ProkBERT PhaStyle: Accurate Phage Lifestyle Prediction with Pretrained Genomic Language Models
ProkBERT PhaStyle: Accurate Phage Lifestyle Prediction with Pretrained Genomic Language Models
Juhasz, J.; Bodnar, B.; Juhasz, J.; Ligeti-Nagy, N.; Pongor, S.; Ligeti, B.
AbstractBackground: Phage lifestyle prediction, i.e. classifying phage sequences as virulent or temperate, is crucial in biomedical and ecological applications.
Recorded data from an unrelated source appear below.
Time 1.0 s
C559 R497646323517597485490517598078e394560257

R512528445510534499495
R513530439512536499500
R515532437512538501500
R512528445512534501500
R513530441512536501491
Phage sequences from metagenome or metavirome assemblies are often fragmented, and the diversity of environmental phages is not well known. Current computational approaches often rely on database comparisons and machine learning algorithms that require significant effort and expertise to update. We propose using genomic language models for phage lifestyle classification, allowing efficient direct analysis from nucleotide sequences without the need for sophisticated preprocessing pipelines or manually curated databases. Methods: We trained three genomic language models (DNABERT-2, 117m parameters; Nucleotide Transformer, 50-500m parameters; and ProkBERT, 21-26m parameters) on datasets of short, fragmented sequences. These models were then compared with dedicated phage lifestyle prediction methods (PhaTYP, DeePhage, BACPHLIP) in terms of accuracy, prediction speed, and generalization capability. Results: ProkBERT PhaStyle consistently outperforms existing models in various challenging scenarios. It generalizes well for out-of-sample data, accurately classifes phages from extreme environments, and also demonstrates high inference speed. Despite having up to 20 times fewer parameters, it proved to be more performant than much larger genomic language models. Conclusions: Genomic language models offer a simple and computationally efficient alternative for solving complex classification tasks, such as phage lifestyle prediction. ProkBERT PhaStyle\'s simplicity, speed, and performance suggest its utility in various ecological and clinical applications.